The locomotor ability of flies expressing the pathogenic Aβ peptide variant, which is associated with Alzheimer disease, is severely compromised compared with that of flies carrying less-harmful Aβ peptide variants.
Overall, the researchers found a clear correlation between a variant's predicted tendency to aggregate and its influence on fly longevity. The same relationship was seen between predicted aggregation propensity and locomotion (for a representative sample of variant lines), though a few variants did not follow this pattern. To understand why, the researchers ran additional experiments on two peptides—one whose neuronal effects matched its predicted aggregation propensity (F20E) and one whose didn't (131E/E22G).
As predicted, F20E reduced the Aβ42 peptide's tendency to aggregate. The F20E Aβ42 peptide aggregated much more slowly than the wild-type Aβ42 did in test tubes; and where the variant left no deposits in fly brains after 20 days, the wild-type peptide left extensive deposits. Since the F20E peptide could form amyloid fibrils in the test tube (even though it did so slowly) but didn't leave deposits in the brain, the researchers concluded that the F20E mutation inhibited aggregation enough for cells to dispose of the aberrant peptide—thus accounting for the flies' enhanced survival and behavior.

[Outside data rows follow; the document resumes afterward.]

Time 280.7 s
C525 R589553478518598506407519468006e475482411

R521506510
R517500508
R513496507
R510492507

The 131E/E22G peptide, however, showed no correlation between predicted aggregation propensity—expected to resemble that of the pathogenic E22G peptide—and its increased survival and mobility. Nonetheless, the peptide aggregated at rates similar to the Alzheimer variant in vitro as well as in the fly brains. But because the 131E/E22G peptide deposits were not accompanied by cavities in brain tissue—a telltale sign of neurodegeneration—the flies showed no neurological deficits.

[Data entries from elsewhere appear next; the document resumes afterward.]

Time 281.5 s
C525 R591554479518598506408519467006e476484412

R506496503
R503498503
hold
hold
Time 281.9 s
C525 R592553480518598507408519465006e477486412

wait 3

This finding fits with reports that the density of Aβ plaques in elderly patients with Alzheimer disease does not correlate with the severity of clinical symptoms—and that the soluble protofibrillar aggregates, not the mature amyloid plaques, cause neurodegeneration. Recomputing the propensities of each Aβ variant to form these protofibrillar species revealed not only an improved overall correlation with toxicity but it also brought the previously anomalous 131E/E22G variant in line with the prediction algorithm.

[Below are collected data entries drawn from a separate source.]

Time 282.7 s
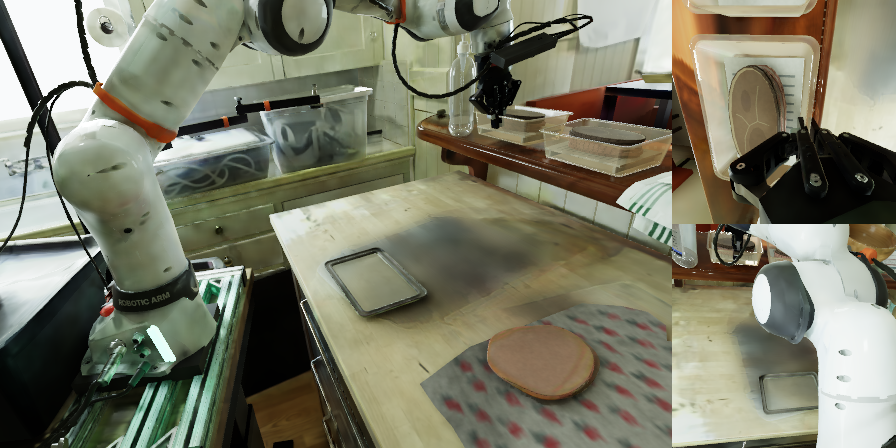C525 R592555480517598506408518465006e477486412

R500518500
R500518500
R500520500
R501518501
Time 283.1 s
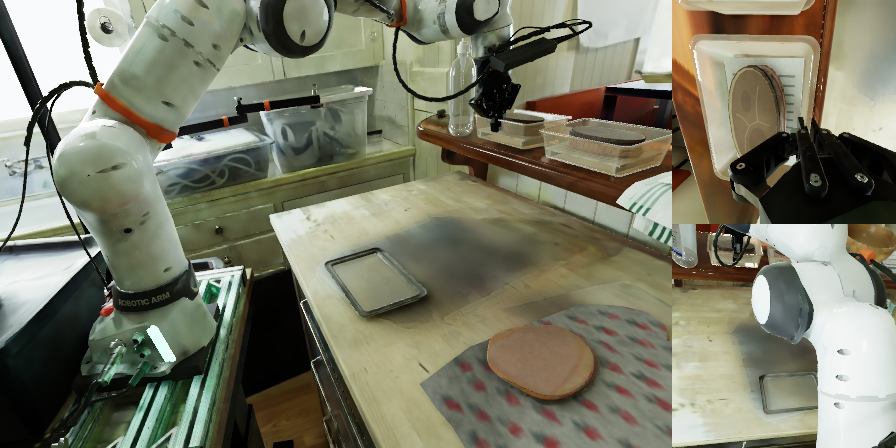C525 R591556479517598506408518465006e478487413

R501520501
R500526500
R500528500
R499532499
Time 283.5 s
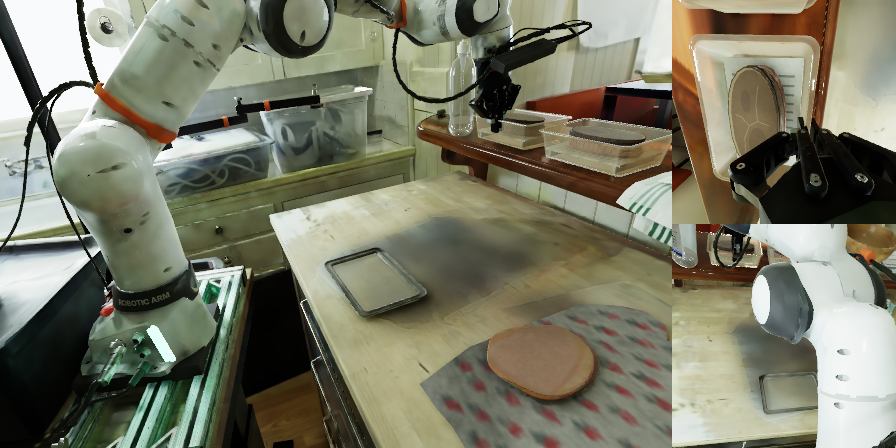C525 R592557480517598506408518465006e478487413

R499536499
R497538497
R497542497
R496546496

Altogether, these results show that Aβ's toxic effects in a living organism can be predicted based on a computational analysis of its tendency to form protofibrillar aggregates. And even though cells have evolved multiple mechanisms to regulate folding, the researchers argue, it is the intrinsic tendency of the peptide's sequence to aggregate that governs its pathological propensity. Though the researchers focused on the peptide most closely associated with Alzheimer disease, they believe their approach will work for many other diseases as well.